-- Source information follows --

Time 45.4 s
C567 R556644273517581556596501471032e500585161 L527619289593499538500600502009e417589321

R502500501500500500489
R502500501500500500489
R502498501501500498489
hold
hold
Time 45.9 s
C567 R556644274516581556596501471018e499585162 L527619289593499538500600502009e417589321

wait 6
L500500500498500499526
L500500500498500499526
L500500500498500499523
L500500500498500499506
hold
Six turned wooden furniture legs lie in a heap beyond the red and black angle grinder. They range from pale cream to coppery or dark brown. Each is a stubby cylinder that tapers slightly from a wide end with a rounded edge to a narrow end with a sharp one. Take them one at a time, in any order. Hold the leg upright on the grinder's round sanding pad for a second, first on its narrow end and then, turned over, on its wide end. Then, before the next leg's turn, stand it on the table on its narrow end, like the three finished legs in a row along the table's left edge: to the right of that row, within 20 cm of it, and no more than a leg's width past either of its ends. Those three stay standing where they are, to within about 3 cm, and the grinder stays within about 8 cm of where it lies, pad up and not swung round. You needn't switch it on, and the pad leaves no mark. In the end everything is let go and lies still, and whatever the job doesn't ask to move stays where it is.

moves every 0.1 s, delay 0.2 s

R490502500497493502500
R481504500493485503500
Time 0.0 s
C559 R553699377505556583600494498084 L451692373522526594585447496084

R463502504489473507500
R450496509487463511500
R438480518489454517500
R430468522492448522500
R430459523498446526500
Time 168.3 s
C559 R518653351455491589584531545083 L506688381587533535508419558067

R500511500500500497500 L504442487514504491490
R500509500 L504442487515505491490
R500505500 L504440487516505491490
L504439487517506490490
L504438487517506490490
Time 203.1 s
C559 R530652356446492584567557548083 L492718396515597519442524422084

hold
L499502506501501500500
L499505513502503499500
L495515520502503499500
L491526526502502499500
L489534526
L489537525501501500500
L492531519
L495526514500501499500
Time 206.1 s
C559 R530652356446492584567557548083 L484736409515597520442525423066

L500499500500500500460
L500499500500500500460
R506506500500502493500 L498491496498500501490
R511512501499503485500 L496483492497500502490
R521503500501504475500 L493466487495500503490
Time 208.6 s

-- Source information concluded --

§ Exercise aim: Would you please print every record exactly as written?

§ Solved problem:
Time 45.4 s
C567 R556644273517581556596501471032e500585161 L527619289593499538500600502009e417589321

R502500501500500500489
R502500501500500500489
R502498501501500498489
hold
hold
Time 45.9 s
C567 R556644274516581556596501471018e499585162 L527619289593499538500600502009e417589321

wait 6
L500500500498500499526
L500500500498500499526
L500500500498500499523
L500500500498500499506
hold
Six turned wooden furniture legs lie in a heap beyond the red and black angle grinder. They range from pale cream to coppery or dark brown. Each is a stubby cylinder that tapers slightly from a wide end with a rounded edge to a narrow end with a sharp one. Take them one at a time, in any order. Hold the leg upright on the grinder's round sanding pad for a second, first on its narrow end and then, turned over, on its wide end. Then, before the next leg's turn, stand it on the table on its narrow end, like the three finished legs in a row along the table's left edge: to the right of that row, within 20 cm of it, and no more than a leg's width past either of its ends. Those three stay standing where they are, to within about 3 cm, and the grinder stays within about 8 cm of where it lies, pad up and not swung round. You needn't switch it on, and the pad leaves no mark. In the end everything is let go and lies still, and whatever the job doesn't ask to move stays where it is.

moves every 0.1 s, delay 0.2 s

R490502500497493502500
R481504500493485503500
Time 0.0 s
C559 R553699377505556583600494498084 L451692373522526594585447496084

R463502504489473507500
R450496509487463511500
R438480518489454517500
R430468522492448522500
R430459523498446526500
Time 168.3 s
C559 R518653351455491589584531545083 L506688381587533535508419558067

R500511500500500497500 L504442487514504491490
R500509500 L504442487515505491490
R500505500 L504440487516505491490
L504439487517506490490
L504438487517506490490
Time 203.1 s
C559 R530652356446492584567557548083 L492718396515597519442524422084

hold
L499502506501501500500
L499505513502503499500
L495515520502503499500
L491526526502502499500
L489534526
L489537525501501500500
L492531519
L495526514500501499500
Time 206.1 s
C559 R530652356446492584567557548083 L484736409515597520442525423066

L500499500500500500460
L500499500500500500460
R506506500500502493500 L498491496498500501490
R511512501499503485500 L496483492497500502490
R521503500501504475500 L493466487495500503490
Time 208.6 s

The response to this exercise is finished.